FASB News
Board Follows a Rigorous Process to Develop U.S. Accounting Rules
FASB Chair Richard Jones and Technical Director Hillary Salo detailed the board’s due process at the May 9 Oversight Committee meeting, stressing that a rigorous due process is followed to ensure that the full spectrum of the accounting profession gets to weigh in on all of its projects. “We’re always trying to understand do we have fulsome feedback from all of our different stakeholder groups,” Salo told the Financial Accounting Foundation (FAF)’s Standard-Setting Oversight Committee. Pressed by Oversight Committee Co-Chair Timothy Ryan on “do we look to see maybe who hasn’t commented and what’s our process there?” Jones and Salo affirmed that staff did, mapping out steps from start to finish of the board’s efforts to reach all walks of investors and preparers. “Generally, with regards to preparers and with practitioners, we are able to understand the nature of that—we have that full spectrum and we get that through comment letters,” Salo replied. “Investors are one of the areas that’s more challenging because they typically will not send us comment letters to put their public position out there that’d be publicly posted on our website—but we do significant amount of investor outreach to make sure that we have that fulsome input from an investor standpoint, whether that’s from the buy-side, the sell-side, credit analysts, lenders, private company and users of the financial statement, even the banking regulators when thinking about them as an investor or a user as well.” The topic of the board’s due process has become a thorny one for FASB, which has not been able to get ahead of criticism from some groups that more needs to be done to populate financial statements with a broader swath of information for investors. The Oversight Committee’s effort to drill down on the board’s outreach and due process was therefore not surprising, especially since it was the committee’s first publicly held meeting.
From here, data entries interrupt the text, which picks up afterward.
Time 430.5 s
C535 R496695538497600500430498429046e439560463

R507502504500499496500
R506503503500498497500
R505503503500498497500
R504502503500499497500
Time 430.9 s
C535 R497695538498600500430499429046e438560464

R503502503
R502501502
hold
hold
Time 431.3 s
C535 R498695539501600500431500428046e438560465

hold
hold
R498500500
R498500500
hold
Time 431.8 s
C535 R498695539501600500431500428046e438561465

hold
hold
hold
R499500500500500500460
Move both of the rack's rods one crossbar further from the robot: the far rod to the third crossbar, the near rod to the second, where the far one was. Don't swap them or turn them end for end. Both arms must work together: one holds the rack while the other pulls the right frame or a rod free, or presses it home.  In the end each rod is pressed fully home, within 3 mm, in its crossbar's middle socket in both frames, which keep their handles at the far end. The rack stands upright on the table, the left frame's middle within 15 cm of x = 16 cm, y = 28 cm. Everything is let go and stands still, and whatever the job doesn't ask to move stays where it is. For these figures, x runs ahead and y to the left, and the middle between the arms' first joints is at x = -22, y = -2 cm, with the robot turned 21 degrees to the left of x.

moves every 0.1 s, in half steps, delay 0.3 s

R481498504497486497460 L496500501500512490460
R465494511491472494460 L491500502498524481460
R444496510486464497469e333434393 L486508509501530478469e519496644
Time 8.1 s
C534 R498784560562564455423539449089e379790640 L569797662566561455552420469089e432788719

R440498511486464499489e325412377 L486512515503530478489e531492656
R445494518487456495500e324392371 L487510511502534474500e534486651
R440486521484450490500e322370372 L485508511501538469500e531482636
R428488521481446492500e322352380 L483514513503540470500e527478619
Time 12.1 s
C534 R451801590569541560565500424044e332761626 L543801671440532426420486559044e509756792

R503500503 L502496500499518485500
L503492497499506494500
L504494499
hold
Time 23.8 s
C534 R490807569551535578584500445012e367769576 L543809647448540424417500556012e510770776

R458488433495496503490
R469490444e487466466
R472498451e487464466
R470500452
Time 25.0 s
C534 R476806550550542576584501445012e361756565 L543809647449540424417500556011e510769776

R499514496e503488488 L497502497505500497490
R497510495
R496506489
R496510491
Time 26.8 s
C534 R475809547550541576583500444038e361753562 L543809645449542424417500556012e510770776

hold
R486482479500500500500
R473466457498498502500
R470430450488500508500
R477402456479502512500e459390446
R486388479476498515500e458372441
Regulators Aren’t Citing Accounting Rules as Cause of Recent Banking Failures
Regulatory agencies are not citing accounting rules for held-to-maturity (HTM) debt securities as a contributing factor in recent banking failures and views are mixed as to whether the board should address the topic, FASB Chair Richard Jones told the board’s trustees. FASB is monitoring the issue, Jones said at the May 10 Financial Accounting Foundation (FAF) quarterly meeting, which was livestreamed from Washington, D.C. “I was happy to read both the Fed report on [a] particular institution as well as an FDIC report on another institution where they talked about some of the contributing factors and did not cite accounting,” he said. His remarks were in response to trustees’ observations that Silicon Valley Banks (SVB)’s failings have caused people to question whether the HTM standard is right or wrong, and to a question on “how if at all that might impact the [FASB]’s technical agenda going forward.” FASB has received agenda requests but has also received mixed feedback in outreach on whether accounting rules for HTM securities need to be changed, Jones also explained. “Some have raised the question of should there be a change in the accounting,” he said. “Others have pointed out to us they believe they have all the information and the accounting should not change. We’ve gotten a couple [of] agenda requests, those are things that we’ll consider as part of our normal process. But it’s something we’re watching.”
IASB News
IFRS Interpretations Committee Issues 8th Volume of Compiled Decisions with Focus on Leases
The IFRS Interpretations Committee, on May 4, 2023, published a six-month analysis of its views on assessing the definition of a lease, specifically for a battery contract with a supplier for use in electric vehicles (EV). This is the committee’s eighth volume of decisions, and this edition addresses how to assess whether such a contract contains a lease under International Financial Reporting Standard (IFRS) 16, Leases, when the supplier has substitution rights. The 15-member committee is the interpretative body of the International Accounting Standards Board (IASB), the accounting standard-setter that works under the governance of the IFRS Foundation to develop IFRSs for more than 140 jurisdictions worldwide. The committee is chaired by IASB member Bruce Mackenzie and works with the board in supporting the consistent application of IFRS. The decisions were published under Compilation of Agenda Decisions–Volume 8, and span from November 2022 to April 2023.